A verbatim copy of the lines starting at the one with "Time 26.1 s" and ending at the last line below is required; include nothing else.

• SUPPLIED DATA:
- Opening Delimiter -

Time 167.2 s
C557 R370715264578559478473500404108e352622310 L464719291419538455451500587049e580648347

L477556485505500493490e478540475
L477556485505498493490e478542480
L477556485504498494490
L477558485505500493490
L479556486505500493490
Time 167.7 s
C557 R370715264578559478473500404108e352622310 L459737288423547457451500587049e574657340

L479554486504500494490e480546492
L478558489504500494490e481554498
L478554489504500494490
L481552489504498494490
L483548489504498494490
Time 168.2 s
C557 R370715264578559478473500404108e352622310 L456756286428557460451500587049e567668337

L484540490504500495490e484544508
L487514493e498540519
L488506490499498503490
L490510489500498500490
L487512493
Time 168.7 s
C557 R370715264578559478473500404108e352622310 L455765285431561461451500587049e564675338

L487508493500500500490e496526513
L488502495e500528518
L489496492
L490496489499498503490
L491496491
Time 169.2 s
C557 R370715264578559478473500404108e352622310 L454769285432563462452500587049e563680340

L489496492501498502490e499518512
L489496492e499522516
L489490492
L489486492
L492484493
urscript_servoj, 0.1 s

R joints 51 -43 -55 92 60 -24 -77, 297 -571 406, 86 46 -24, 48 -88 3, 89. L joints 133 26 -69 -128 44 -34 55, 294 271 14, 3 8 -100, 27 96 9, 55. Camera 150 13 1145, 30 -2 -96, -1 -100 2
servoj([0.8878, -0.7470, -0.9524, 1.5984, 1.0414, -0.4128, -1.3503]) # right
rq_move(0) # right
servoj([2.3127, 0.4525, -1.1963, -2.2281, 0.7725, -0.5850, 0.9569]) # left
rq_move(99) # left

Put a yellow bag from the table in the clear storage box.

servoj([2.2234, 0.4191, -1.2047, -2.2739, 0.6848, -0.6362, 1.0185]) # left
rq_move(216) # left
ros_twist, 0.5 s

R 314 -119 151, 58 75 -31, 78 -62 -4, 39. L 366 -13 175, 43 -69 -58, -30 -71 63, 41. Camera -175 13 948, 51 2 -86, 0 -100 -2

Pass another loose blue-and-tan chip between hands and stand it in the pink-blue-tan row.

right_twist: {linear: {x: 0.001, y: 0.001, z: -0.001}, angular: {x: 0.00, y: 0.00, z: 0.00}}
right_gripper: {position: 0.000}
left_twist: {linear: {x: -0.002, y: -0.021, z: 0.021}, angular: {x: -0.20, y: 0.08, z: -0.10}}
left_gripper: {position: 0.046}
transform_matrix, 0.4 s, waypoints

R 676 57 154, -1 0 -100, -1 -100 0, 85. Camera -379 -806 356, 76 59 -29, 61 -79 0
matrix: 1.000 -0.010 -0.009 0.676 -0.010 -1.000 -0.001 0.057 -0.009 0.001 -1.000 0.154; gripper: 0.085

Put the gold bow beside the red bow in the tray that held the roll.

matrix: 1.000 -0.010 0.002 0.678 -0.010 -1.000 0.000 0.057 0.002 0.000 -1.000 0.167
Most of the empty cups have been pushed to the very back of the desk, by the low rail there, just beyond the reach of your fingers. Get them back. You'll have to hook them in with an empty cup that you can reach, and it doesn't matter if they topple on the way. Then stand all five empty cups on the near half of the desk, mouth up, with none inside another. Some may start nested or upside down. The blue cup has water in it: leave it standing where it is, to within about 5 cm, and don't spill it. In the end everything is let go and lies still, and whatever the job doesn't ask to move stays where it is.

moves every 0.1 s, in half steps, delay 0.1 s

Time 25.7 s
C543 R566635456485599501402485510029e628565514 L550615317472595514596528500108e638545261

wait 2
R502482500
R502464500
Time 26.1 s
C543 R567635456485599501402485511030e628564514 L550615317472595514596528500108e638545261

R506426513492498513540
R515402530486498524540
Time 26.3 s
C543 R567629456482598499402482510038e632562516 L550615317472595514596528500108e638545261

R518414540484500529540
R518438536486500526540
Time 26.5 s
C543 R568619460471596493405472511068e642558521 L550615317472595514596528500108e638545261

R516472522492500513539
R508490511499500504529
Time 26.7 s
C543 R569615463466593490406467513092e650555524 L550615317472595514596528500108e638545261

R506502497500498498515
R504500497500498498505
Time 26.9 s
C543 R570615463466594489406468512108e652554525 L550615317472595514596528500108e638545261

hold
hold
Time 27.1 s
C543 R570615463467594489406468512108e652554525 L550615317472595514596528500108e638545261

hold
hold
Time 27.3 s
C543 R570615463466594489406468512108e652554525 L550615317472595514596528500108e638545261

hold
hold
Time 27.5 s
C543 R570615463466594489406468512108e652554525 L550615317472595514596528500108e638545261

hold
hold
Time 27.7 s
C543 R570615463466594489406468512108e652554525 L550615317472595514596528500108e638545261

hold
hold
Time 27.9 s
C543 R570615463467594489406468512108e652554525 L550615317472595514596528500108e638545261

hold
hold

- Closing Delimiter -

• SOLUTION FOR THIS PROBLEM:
Time 26.1 s
C543 R567635456485599501402485511030e628564514 L550615317472595514596528500108e638545261

R506426513492498513540
R515402530486498524540
Time 26.3 s
C543 R567629456482598499402482510038e632562516 L550615317472595514596528500108e638545261

R518414540484500529540
R518438536486500526540
Time 26.5 s
C543 R568619460471596493405472511068e642558521 L550615317472595514596528500108e638545261

R516472522492500513539
R508490511499500504529
Time 26.7 s
C543 R569615463466593490406467513092e650555524 L550615317472595514596528500108e638545261

R506502497500498498515
R504500497500498498505
Time 26.9 s
C543 R570615463466594489406468512108e652554525 L550615317472595514596528500108e638545261

hold
hold
Time 27.1 s
C543 R570615463467594489406468512108e652554525 L550615317472595514596528500108e638545261

hold
hold
Time 27.3 s
C543 R570615463466594489406468512108e652554525 L550615317472595514596528500108e638545261

hold
hold
Time 27.5 s
C543 R570615463466594489406468512108e652554525 L550615317472595514596528500108e638545261

hold
hold
Time 27.7 s
C543 R570615463466594489406468512108e652554525 L550615317472595514596528500108e638545261

hold
hold
Time 27.9 s
C543 R570615463467594489406468512108e652554525 L550615317472595514596528500108e638545261

hold
hold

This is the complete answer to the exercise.